One of the first evidence of Chinese alchemy being openly discussed in history is during the Qin's First Emperor's period when Huan Kuan states how modifying forms of nature and ingesting them will bring immortality to the person who drinks them. Before Huan Kuan, the idea of alchemy was to turn base metals into gold. Conflicting research on the origins of alchemy are further demonstrated by Cooper, who claims that alchemy "flourished well before 144 BCE, for at that date the Emperor issued an edict which ordered public execution for anyone found making counterfeit gold". This suggests that people were well aware of how to heat the metals in order to change them into a desired form. A further counter to Pregadio from Cooper is the latter's contention that an emperor in 60 BCE had hired "a well-known scholar, Liu Hsiang, as Master of the Recipes so that he could make alchemical gold and prolong the Emperor's life." All of these conflicting origins considered, it is nearly impossible to claim any absolute knowledge on the origins of Chinese alchemy. However, historical texts of Daoist teaching include alchemical practices, most of which posit the existence of an elixir or the Golden Elixir that, when ingested, gives the drinker eternal life.

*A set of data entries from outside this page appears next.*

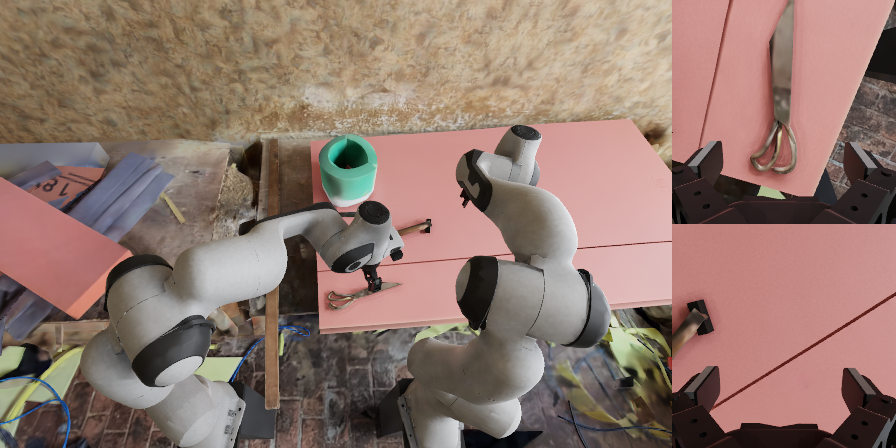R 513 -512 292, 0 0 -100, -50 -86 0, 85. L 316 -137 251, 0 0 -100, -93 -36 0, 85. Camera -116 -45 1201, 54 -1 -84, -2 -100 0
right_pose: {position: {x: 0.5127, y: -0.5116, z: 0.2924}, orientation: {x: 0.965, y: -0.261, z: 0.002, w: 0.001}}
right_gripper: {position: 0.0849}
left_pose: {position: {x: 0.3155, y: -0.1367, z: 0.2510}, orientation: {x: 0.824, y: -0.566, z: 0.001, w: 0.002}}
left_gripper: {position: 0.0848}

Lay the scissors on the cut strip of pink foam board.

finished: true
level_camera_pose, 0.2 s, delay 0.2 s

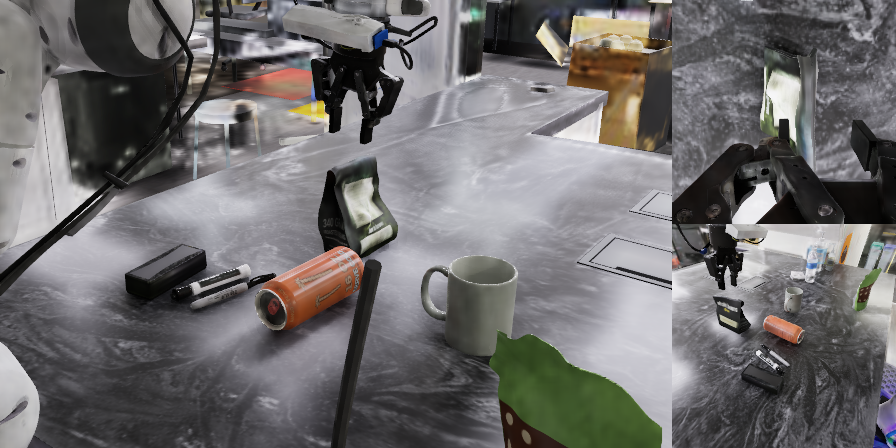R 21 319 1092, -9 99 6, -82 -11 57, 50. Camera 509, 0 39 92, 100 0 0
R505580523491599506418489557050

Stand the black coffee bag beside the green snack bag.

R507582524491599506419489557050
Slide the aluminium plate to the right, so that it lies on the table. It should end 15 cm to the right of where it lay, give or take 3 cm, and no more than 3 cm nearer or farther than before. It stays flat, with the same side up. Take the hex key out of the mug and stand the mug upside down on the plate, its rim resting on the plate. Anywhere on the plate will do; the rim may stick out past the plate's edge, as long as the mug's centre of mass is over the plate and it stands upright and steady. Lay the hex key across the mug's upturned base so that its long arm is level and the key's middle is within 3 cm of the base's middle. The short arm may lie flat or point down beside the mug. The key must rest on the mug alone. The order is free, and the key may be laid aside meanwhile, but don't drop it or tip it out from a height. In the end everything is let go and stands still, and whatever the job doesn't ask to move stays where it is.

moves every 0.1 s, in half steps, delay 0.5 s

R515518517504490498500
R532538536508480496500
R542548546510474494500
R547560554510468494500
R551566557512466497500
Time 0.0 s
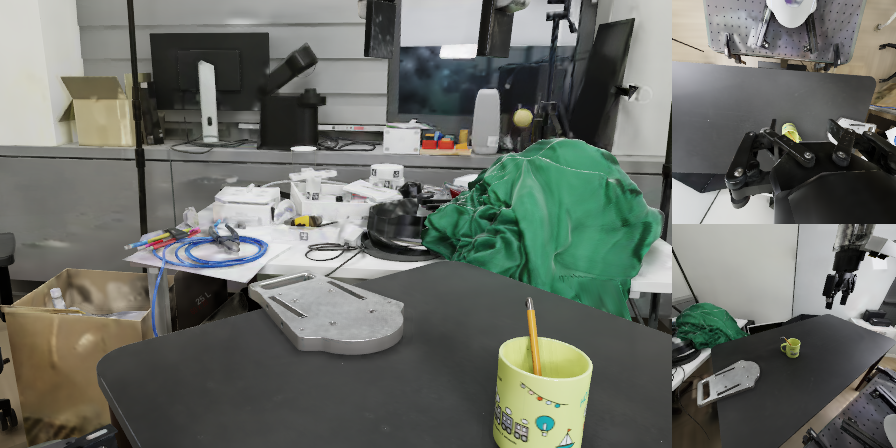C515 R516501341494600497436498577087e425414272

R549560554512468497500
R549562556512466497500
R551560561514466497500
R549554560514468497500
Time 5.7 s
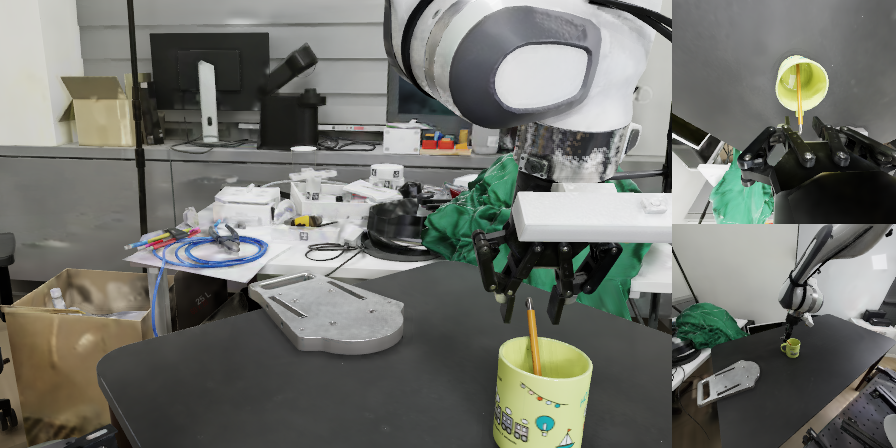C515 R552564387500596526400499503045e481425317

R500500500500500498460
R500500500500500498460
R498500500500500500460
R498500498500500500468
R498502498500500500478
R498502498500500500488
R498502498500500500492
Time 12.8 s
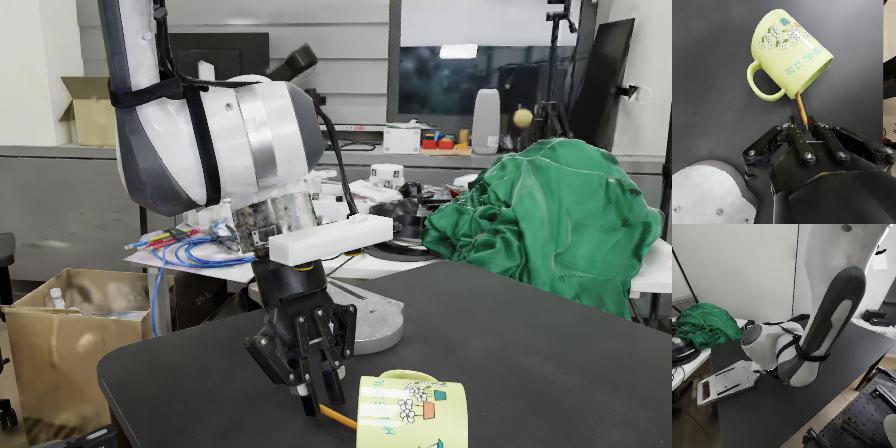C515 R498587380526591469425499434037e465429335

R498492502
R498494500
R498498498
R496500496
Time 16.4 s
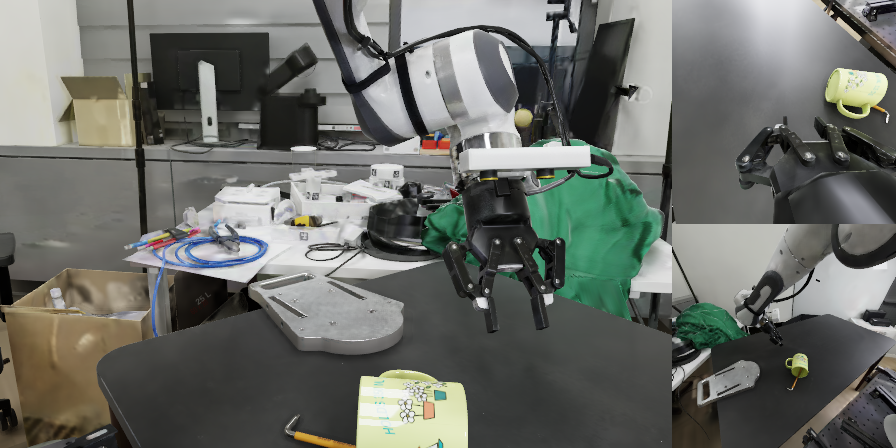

As there is a direct connection between Daoism and Laozi, some suggest he played a major role in the creation of Chinese alchemy. Zhou Dynasty philosopher Zou Yan is said to have written many of the alchemical books, although none of them have ever been found, nor have the existing ones been credited to him. The likeliest proponents of Chinese alchemy are as previously stated, Laozi, and Zhang Daoling as well as Zhuangzi. Each of these men are major icons in Daoist teachings. Although these three are credited with the creation of alchemy, there is no definitive proof to suggest or dispute that they were responsible for its creation.
Yin and Yang
The concept of yin-yang is pervasive throughout Chinese alchemical theory. Metals were categorized as being male or female, and mercury and sulphur especially were thought to have powers relating to lunar and solar respectively.Prior to Taoist tradition, the Chinese already had very definitive notions of the natural world's processes and "changes", especially involving the wu xing: Water, Fire, Earth, Metal and Wood. These were commonly thought to be interchangeable with one another; each were capable of becoming another element. The concept is integral, as the belief in outer alchemy necessitates the belief in natural elements being able to change into others. The cyclical balance of the elements relates to the binary opposition of yin-yang, and so it appears quite frequently.